Mae was the first to be there, hugging Noah so tightly he might've burst. Then Finn was right behind her, Alex stepping in to hug Noah next, then Clara. They seemed so natural together. It made sense of course, they'd been friends for years and have been through everything together. But there was one piece of their story that was missing.

And as conceded as it seemed to admit out loud, that missing piece was me.

My feet moved towards the five of them, joining the group hug. All of us were going to stick together to help Noah through this.

Because that was the only way: through, not around. You don't get to choose to ignore death. It stares at you every once in a while in the face and you don't get to choose to look away. You have to stare back until your comfortable enough to move through it.

The problem was I still hadn't learned yet to be comfortable with death, with my father's passing, with anyone close to me dying really. Which made attending his Noah's mom's funeral more difficult than anyone else anticipated.

-O-

"Louisa Josephine Kelley! We are going to be late if you don't get out the front door in two seconds!"

My legs were led this morning. It made it impossible to do anything. I could barely get off my bed, and when I finally managed to do so I could only take a couple steps without pausing and getting lost in thought. Abandoning that plan, I snatched my black dress from the floor, the same one that I wore all those years ago, and crumpled down to the ground without changing, finding myself yet again lost in thought.

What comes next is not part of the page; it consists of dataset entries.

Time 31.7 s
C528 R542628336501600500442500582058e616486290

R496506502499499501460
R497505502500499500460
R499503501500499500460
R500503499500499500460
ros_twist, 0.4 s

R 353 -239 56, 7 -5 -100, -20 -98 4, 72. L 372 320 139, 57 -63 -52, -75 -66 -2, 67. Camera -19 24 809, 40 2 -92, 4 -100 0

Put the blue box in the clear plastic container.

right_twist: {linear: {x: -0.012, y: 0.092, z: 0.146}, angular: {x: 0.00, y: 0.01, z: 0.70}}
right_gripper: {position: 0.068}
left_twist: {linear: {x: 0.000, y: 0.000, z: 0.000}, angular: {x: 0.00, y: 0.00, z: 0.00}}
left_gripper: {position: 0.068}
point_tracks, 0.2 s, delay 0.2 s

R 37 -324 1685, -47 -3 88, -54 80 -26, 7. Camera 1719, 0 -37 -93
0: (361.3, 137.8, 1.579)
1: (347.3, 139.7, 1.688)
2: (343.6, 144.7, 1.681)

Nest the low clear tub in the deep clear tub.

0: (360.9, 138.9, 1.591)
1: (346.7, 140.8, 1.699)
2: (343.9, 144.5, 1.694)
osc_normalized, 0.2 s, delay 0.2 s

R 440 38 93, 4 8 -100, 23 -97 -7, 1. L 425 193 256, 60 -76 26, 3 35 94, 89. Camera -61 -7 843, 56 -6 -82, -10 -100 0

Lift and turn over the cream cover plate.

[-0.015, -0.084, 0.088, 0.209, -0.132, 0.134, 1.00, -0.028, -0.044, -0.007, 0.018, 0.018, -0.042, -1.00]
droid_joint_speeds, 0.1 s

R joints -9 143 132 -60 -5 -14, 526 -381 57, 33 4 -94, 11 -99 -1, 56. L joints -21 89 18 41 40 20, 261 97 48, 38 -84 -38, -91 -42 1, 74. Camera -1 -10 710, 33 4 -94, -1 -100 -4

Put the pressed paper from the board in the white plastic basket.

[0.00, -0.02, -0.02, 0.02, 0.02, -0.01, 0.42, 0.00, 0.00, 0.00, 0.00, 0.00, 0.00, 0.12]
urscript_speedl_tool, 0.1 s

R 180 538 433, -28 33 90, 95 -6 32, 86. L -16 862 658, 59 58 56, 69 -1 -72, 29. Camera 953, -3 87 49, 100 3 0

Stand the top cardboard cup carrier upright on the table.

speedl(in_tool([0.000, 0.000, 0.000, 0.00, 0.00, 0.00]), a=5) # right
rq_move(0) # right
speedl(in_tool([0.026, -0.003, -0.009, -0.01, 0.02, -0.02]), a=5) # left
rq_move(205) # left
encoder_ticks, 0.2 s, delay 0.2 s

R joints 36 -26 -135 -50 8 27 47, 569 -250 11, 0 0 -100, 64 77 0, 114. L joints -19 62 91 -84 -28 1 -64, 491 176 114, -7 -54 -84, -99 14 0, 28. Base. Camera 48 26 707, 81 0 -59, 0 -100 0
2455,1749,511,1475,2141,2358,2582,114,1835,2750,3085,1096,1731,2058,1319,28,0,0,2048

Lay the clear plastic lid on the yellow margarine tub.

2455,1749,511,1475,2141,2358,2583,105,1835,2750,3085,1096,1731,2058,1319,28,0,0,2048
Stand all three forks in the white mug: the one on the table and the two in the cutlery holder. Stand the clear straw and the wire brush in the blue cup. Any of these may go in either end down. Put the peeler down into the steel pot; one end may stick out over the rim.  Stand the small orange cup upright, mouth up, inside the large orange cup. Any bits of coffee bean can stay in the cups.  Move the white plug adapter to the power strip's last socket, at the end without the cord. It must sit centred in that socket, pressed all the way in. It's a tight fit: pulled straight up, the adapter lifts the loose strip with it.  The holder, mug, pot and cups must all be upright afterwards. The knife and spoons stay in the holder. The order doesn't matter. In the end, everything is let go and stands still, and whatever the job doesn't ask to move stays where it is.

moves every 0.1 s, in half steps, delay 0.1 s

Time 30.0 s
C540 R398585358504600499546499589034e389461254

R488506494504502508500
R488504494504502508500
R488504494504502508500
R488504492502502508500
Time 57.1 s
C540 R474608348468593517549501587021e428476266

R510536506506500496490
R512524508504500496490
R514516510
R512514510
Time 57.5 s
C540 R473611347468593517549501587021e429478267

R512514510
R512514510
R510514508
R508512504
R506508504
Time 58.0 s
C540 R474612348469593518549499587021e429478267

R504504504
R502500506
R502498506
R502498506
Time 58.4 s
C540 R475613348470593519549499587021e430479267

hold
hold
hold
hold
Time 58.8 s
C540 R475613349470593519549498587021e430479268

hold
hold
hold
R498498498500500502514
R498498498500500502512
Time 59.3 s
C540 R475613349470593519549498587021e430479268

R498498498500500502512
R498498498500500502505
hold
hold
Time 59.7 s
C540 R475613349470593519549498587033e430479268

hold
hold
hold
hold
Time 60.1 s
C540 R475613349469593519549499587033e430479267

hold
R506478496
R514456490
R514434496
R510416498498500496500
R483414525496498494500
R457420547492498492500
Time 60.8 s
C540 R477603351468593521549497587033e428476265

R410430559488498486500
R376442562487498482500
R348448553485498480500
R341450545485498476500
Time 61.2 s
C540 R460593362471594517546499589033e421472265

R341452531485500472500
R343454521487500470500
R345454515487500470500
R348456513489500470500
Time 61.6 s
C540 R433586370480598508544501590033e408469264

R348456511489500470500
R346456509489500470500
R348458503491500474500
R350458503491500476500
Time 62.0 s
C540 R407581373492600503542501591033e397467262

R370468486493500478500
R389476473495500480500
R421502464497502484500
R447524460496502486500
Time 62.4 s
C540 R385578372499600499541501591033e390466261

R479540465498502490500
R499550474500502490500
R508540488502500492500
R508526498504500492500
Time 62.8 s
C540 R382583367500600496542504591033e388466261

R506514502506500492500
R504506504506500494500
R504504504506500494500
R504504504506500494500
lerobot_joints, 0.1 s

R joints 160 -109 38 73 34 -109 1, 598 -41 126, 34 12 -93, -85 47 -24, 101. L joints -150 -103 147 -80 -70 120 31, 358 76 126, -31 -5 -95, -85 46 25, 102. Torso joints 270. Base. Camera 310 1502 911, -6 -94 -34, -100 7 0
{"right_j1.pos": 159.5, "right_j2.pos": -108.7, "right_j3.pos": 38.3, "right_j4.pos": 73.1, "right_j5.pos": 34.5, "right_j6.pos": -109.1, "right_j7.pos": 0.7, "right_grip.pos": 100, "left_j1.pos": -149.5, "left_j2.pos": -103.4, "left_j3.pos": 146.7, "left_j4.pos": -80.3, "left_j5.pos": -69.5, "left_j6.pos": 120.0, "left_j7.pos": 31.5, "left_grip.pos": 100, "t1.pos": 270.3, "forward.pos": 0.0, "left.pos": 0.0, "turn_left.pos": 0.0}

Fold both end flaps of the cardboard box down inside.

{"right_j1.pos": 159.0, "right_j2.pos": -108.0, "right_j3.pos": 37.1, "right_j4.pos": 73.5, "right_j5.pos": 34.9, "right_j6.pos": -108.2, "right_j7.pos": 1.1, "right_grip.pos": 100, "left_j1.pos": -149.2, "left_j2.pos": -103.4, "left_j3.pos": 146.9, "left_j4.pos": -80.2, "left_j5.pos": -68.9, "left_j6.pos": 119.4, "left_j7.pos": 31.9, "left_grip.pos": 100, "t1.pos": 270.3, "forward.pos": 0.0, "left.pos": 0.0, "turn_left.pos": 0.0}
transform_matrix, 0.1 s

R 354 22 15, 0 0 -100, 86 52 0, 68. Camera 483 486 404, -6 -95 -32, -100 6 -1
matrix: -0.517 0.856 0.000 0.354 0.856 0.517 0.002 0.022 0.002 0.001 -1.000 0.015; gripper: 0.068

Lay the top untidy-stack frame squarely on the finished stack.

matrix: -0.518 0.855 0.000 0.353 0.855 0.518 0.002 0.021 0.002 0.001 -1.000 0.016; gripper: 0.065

There was something wrong, but my mind was too hazy for me to figure it out properly.

My fingers stretched, fumbling for something on my desk. I finally came into contact with it and pulled it into my lap, cradling it softly. The wood felt grainy against my hands in contrast to the smooth glass that I gingerly touched. I couldn't see the man inside the photograph but sometimes it helped to feel closer to him.

My head was pounding, a common side effect that used to only happen years ago. I blinked and closed my eyes, trying to let it pass but instead it kept throbbing strongly. Migraines made everything harder, as if my leaden legs weren't enough to stall me from my simple task of changing into my black dress. The same black dress that I wore a long time ago.

And that's how my mom found me. My head pressed into the carpet, trying to ease my throbbing head by putting pressure on it, all the while holding the photograph with one hand, and the other holding that black dress. The same exact dress that I had worn when...

"Louisa, sweetie. We have to go."

I nodded softly, not sure how else to respond. Everything about me was a mess, I wasn't ready to go. And yet I couldn't move my fucking legs.